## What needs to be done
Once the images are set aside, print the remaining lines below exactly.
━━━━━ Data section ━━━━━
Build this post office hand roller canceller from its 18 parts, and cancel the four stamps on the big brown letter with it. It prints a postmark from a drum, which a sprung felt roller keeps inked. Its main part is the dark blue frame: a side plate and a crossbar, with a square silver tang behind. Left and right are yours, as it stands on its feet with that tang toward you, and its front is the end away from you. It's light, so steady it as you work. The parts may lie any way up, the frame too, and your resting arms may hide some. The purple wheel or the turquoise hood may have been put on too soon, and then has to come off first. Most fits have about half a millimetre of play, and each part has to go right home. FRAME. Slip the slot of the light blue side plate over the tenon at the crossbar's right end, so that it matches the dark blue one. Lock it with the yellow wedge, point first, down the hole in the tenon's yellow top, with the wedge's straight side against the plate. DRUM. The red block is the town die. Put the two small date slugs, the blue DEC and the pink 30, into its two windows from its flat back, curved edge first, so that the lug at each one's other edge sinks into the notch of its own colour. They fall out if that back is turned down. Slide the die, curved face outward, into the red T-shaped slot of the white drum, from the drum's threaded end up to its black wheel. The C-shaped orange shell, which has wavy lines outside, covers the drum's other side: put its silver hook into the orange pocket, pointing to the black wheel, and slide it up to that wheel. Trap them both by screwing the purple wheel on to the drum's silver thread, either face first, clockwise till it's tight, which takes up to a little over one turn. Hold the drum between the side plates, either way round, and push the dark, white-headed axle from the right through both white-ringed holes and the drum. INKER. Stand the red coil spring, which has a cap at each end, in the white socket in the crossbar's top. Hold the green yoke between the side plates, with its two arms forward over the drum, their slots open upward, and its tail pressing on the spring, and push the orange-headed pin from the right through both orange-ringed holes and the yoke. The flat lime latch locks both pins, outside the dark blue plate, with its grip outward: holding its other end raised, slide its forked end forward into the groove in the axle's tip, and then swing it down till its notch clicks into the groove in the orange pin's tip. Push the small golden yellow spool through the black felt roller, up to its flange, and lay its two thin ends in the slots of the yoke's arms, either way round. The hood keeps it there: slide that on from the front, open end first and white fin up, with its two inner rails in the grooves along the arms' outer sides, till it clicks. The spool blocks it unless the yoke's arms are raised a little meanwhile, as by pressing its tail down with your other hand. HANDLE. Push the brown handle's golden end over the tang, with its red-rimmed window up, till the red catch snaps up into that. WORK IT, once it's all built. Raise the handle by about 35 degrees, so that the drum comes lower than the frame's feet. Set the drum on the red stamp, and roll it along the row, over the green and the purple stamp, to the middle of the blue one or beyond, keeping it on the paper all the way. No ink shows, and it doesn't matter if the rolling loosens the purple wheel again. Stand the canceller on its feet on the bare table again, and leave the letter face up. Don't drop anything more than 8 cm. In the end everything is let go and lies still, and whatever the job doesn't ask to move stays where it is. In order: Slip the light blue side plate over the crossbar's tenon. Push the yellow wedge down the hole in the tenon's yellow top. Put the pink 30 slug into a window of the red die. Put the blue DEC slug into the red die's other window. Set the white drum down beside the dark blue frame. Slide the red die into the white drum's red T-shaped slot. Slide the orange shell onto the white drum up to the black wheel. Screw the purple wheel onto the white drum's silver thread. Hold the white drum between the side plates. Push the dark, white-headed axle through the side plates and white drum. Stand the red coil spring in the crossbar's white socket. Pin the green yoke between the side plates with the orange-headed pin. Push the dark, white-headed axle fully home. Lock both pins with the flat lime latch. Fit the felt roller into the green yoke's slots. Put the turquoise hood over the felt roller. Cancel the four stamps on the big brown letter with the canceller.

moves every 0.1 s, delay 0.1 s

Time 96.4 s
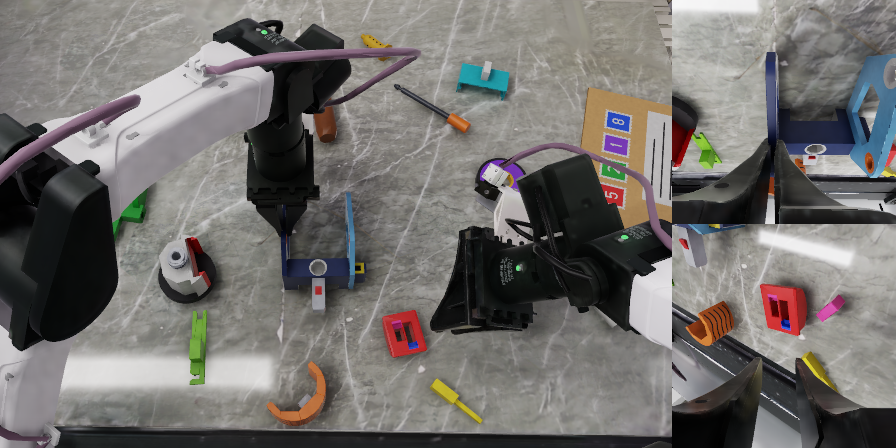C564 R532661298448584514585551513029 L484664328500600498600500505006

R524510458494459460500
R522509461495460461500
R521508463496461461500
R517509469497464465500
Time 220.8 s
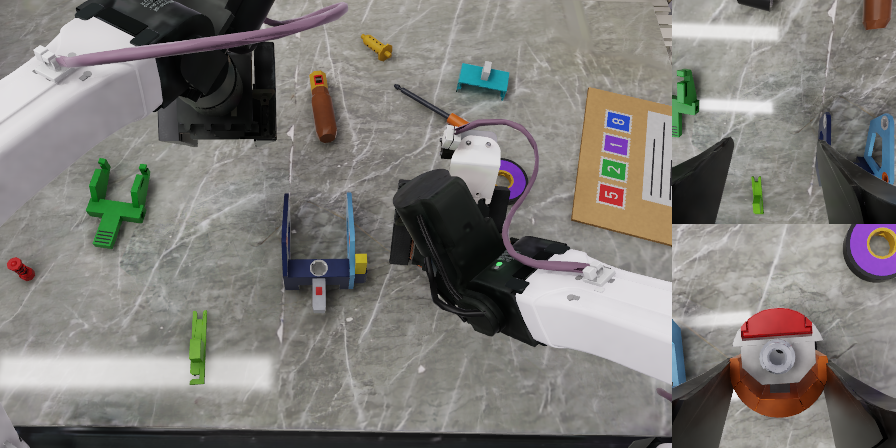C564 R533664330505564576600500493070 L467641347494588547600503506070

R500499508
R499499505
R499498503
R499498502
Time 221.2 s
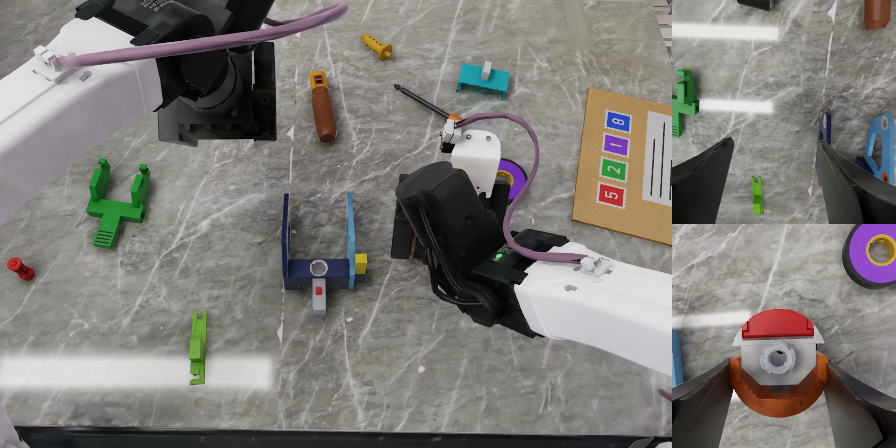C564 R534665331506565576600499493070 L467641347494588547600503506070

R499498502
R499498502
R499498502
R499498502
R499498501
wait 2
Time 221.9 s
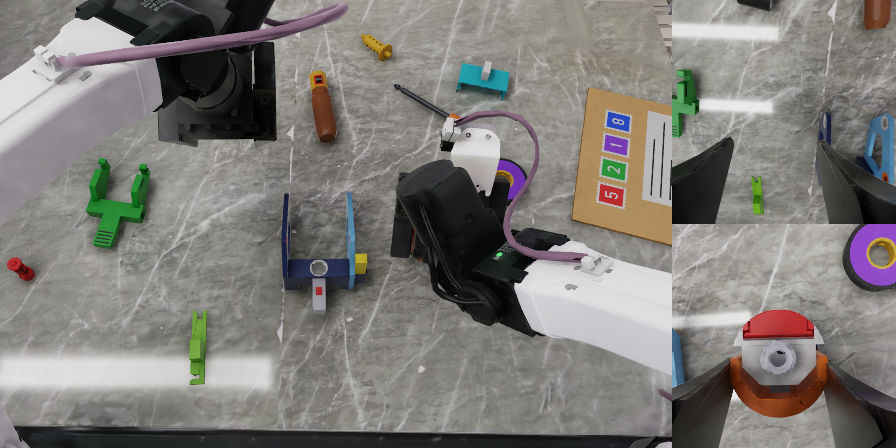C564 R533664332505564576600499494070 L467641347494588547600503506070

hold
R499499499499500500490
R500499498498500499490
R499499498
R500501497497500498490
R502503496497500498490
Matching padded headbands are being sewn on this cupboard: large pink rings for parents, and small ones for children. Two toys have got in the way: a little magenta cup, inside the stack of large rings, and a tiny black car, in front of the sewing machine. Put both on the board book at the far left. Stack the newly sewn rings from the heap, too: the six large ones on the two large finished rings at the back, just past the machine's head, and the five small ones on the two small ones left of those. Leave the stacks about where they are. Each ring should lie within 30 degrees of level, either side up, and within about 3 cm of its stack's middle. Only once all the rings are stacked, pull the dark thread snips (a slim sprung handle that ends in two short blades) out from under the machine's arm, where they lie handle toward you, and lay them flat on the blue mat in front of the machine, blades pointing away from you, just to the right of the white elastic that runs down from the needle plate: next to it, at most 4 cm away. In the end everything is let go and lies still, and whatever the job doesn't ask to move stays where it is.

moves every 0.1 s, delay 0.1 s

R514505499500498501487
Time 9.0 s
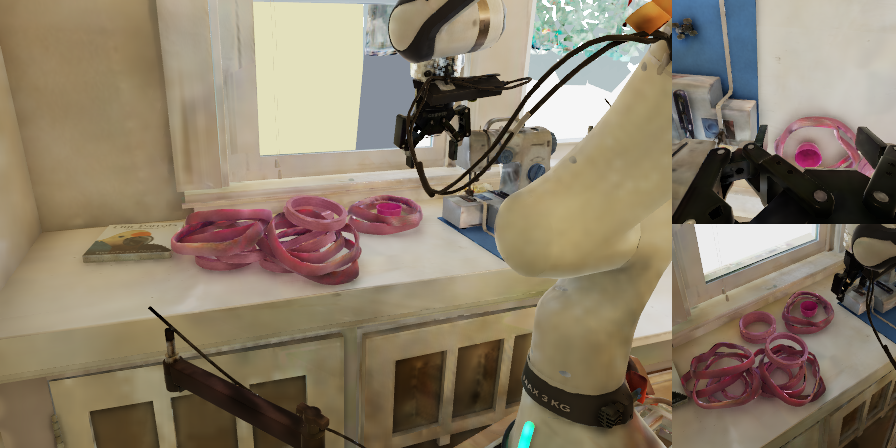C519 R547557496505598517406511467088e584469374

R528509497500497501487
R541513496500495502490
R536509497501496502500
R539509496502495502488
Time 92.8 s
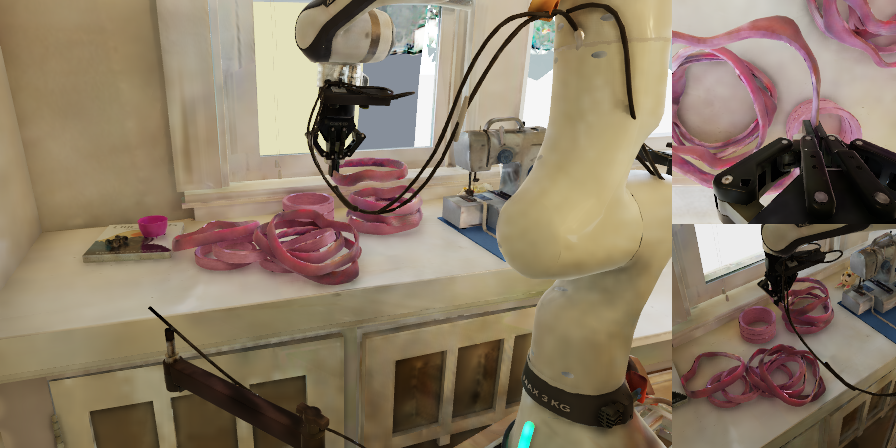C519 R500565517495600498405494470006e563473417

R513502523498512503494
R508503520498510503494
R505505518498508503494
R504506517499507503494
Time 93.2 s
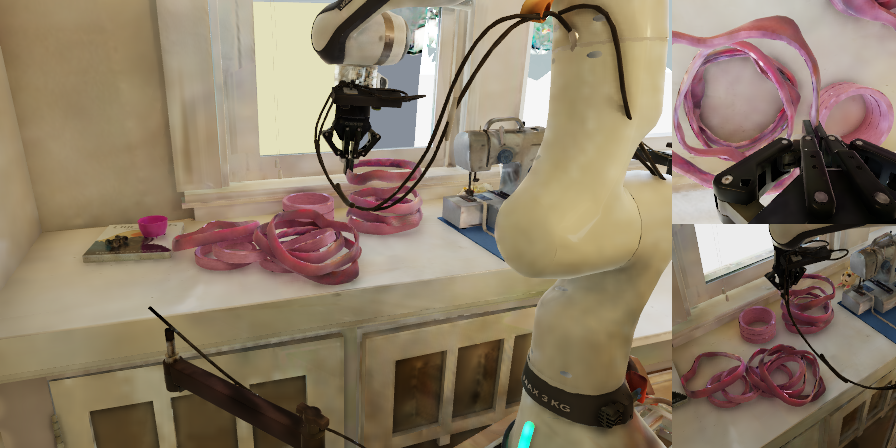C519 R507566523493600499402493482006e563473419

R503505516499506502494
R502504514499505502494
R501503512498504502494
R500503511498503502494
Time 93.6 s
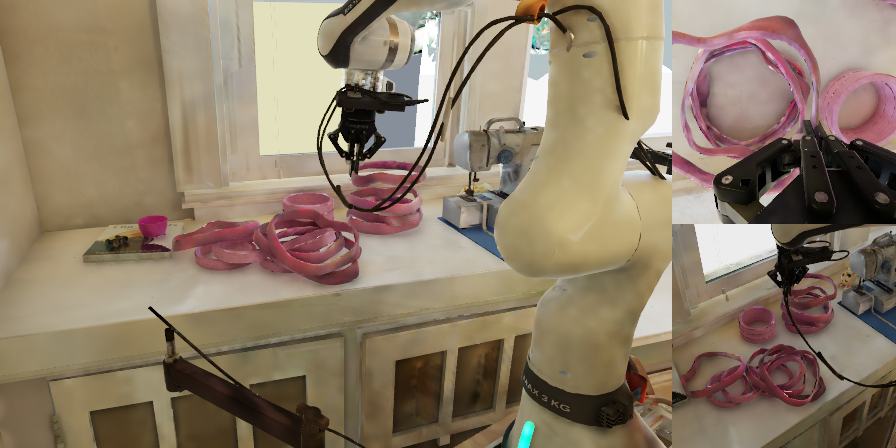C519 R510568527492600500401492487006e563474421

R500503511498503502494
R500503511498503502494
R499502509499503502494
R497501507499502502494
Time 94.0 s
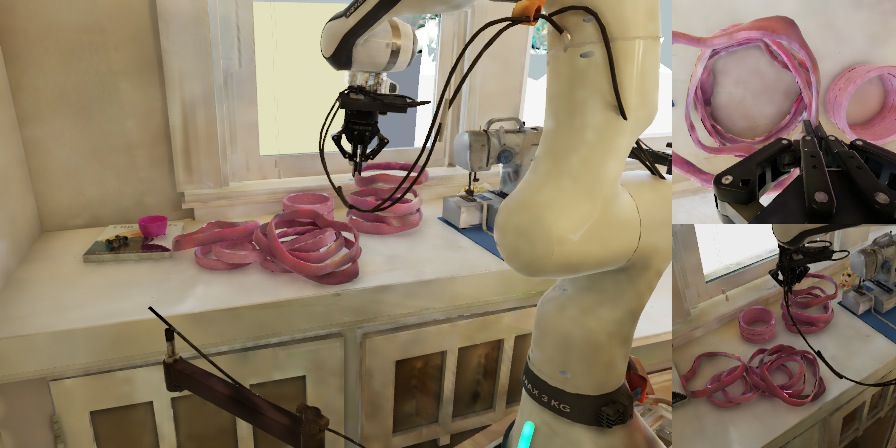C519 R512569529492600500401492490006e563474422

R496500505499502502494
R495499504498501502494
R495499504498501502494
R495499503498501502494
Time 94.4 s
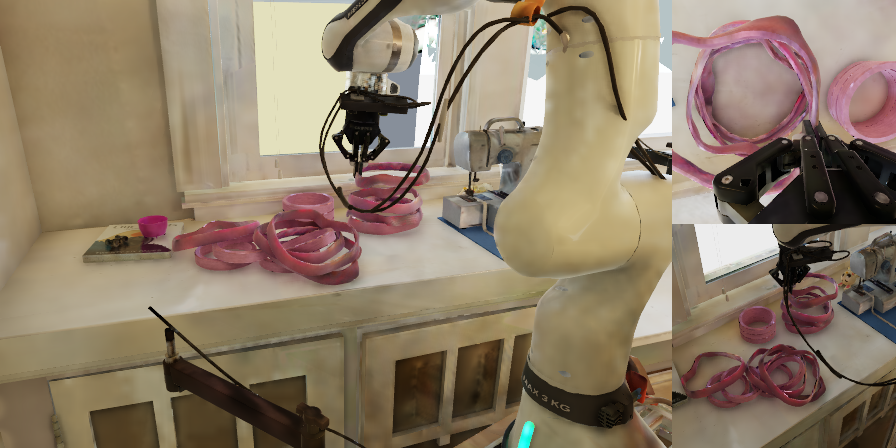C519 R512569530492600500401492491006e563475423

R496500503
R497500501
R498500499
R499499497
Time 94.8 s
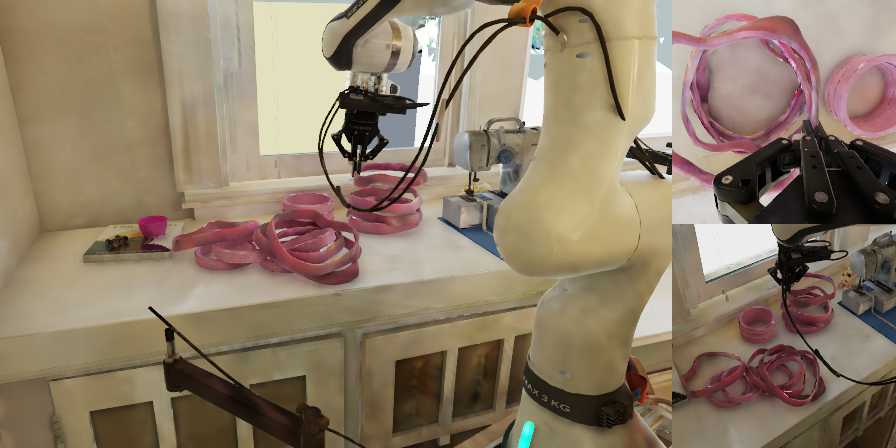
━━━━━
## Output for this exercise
Build this post office hand roller canceller from its 18 parts, and cancel the four stamps on the big brown letter with it. It prints a postmark from a drum, which a sprung felt roller keeps inked. Its main part is the dark blue frame: a side plate and a crossbar, with a square silver tang behind. Left and right are yours, as it stands on its feet with that tang toward you, and its front is the end away from you. It's light, so steady it as you work. The parts may lie any way up, the frame too, and your resting arms may hide some. The purple wheel or the turquoise hood may have been put on too soon, and then has to come off first. Most fits have about half a millimetre of play, and each part has to go right home. FRAME. Slip the slot of the light blue side plate over the tenon at the crossbar's right end, so that it matches the dark blue one. Lock it with the yellow wedge, point first, down the hole in the tenon's yellow top, with the wedge's straight side against the plate. DRUM. The red block is the town die. Put the two small date slugs, the blue DEC and the pink 30, into its two windows from its flat back, curved edge first, so that the lug at each one's other edge sinks into the notch of its own colour. They fall out if that back is turned down. Slide the die, curved face outward, into the red T-shaped slot of the white drum, from the drum's threaded end up to its black wheel. The C-shaped orange shell, which has wavy lines outside, covers the drum's other side: put its silver hook into the orange pocket, pointing to the black wheel, and slide it up to that wheel. Trap them both by screwing the purple wheel on to the drum's silver thread, either face first, clockwise till it's tight, which takes up to a little over one turn. Hold the drum between the side plates, either way round, and push the dark, white-headed axle from the right through both white-ringed holes and the drum. INKER. Stand the red coil spring, which has a cap at each end, in the white socket in the crossbar's top. Hold the green yoke between the side plates, with its two arms forward over the drum, their slots open upward, and its tail pressing on the spring, and push the orange-headed pin from the right through both orange-ringed holes and the yoke. The flat lime latch locks both pins, outside the dark blue plate, with its grip outward: holding its other end raised, slide its forked end forward into the groove in the axle's tip, and then swing it down till its notch clicks into the groove in the orange pin's tip. Push the small golden yellow spool through the black felt roller, up to its flange, and lay its two thin ends in the slots of the yoke's arms, either way round. The hood keeps it there: slide that on from the front, open end first and white fin up, with its two inner rails in the grooves along the arms' outer sides, till it clicks. The spool blocks it unless the yoke's arms are raised a little meanwhile, as by pressing its tail down with your other hand. HANDLE. Push the brown handle's golden end over the tang, with its red-rimmed window up, till the red catch snaps up into that. WORK IT, once it's all built. Raise the handle by about 35 degrees, so that the drum comes lower than the frame's feet. Set the drum on the red stamp, and roll it along the row, over the green and the purple stamp, to the middle of the blue one or beyond, keeping it on the paper all the way. No ink shows, and it doesn't matter if the rolling loosens the purple wheel again. Stand the canceller on its feet on the bare table again, and leave the letter face up. Don't drop anything more than 8 cm. In the end everything is let go and lies still, and whatever the job doesn't ask to move stays where it is. In order: Slip the light blue side plate over the crossbar's tenon. Push the yellow wedge down the hole in the tenon's yellow top. Put the pink 30 slug into a window of the red die. Put the blue DEC slug into the red die's other window. Set the white drum down beside the dark blue frame. Slide the red die into the white drum's red T-shaped slot. Slide the orange shell onto the white drum up to the black wheel. Screw the purple wheel onto the white drum's silver thread. Hold the white drum between the side plates. Push the dark, white-headed axle through the side plates and white drum. Stand the red coil spring in the crossbar's white socket. Pin the green yoke between the side plates with the orange-headed pin. Push the dark, white-headed axle fully home. Lock both pins with the flat lime latch. Fit the felt roller into the green yoke's slots. Put the turquoise hood over the felt roller. Cancel the four stamps on the big brown letter with the canceller.

moves every 0.1 s, delay 0.1 s

Time 96.4 s
C564 R532661298448584514585551513029 L484664328500600498600500505006

R524510458494459460500
R522509461495460461500
R521508463496461461500
R517509469497464465500
Time 220.8 s
C564 R533664330505564576600500493070 L467641347494588547600503506070

R500499508
R499499505
R499498503
R499498502
Time 221.2 s
C564 R534665331506565576600499493070 L467641347494588547600503506070

R499498502
R499498502
R499498502
R499498502
R499498501
wait 2
Time 221.9 s
C564 R533664332505564576600499494070 L467641347494588547600503506070

hold
R499499499499500500490
R500499498498500499490
R499499498
R500501497497500498490
R502503496497500498490
Matching padded headbands are being sewn on this cupboard: large pink rings for parents, and small ones for children. Two toys have got in the way: a little magenta cup, inside the stack of large rings, and a tiny black car, in front of the sewing machine. Put both on the board book at the far left. Stack the newly sewn rings from the heap, too: the six large ones on the two large finished rings at the back, just past the machine's head, and the five small ones on the two small ones left of those. Leave the stacks about where they are. Each ring should lie within 30 degrees of level, either side up, and within about 3 cm of its stack's middle. Only once all the rings are stacked, pull the dark thread snips (a slim sprung handle that ends in two short blades) out from under the machine's arm, where they lie handle toward you, and lay them flat on the blue mat in front of the machine, blades pointing away from you, just to the right of the white elastic that runs down from the needle plate: next to it, at most 4 cm away. In the end everything is let go and lies still, and whatever the job doesn't ask to move stays where it is.

moves every 0.1 s, delay 0.1 s

R514505499500498501487
Time 9.0 s
C519 R547557496505598517406511467088e584469374

R528509497500497501487
R541513496500495502490
R536509497501496502500
R539509496502495502488
Time 92.8 s
C519 R500565517495600498405494470006e563473417

R513502523498512503494
R508503520498510503494
R505505518498508503494
R504506517499507503494
Time 93.2 s
C519 R507566523493600499402493482006e563473419

R503505516499506502494
R502504514499505502494
R501503512498504502494
R500503511498503502494
Time 93.6 s
C519 R510568527492600500401492487006e563474421

R500503511498503502494
R500503511498503502494
R499502509499503502494
R497501507499502502494
Time 94.0 s
C519 R512569529492600500401492490006e563474422

R496500505499502502494
R495499504498501502494
R495499504498501502494
R495499503498501502494
Time 94.4 s
C519 R512569530492600500401492491006e563475423

R496500503
R497500501
R498500499
R499499497
Time 94.8 s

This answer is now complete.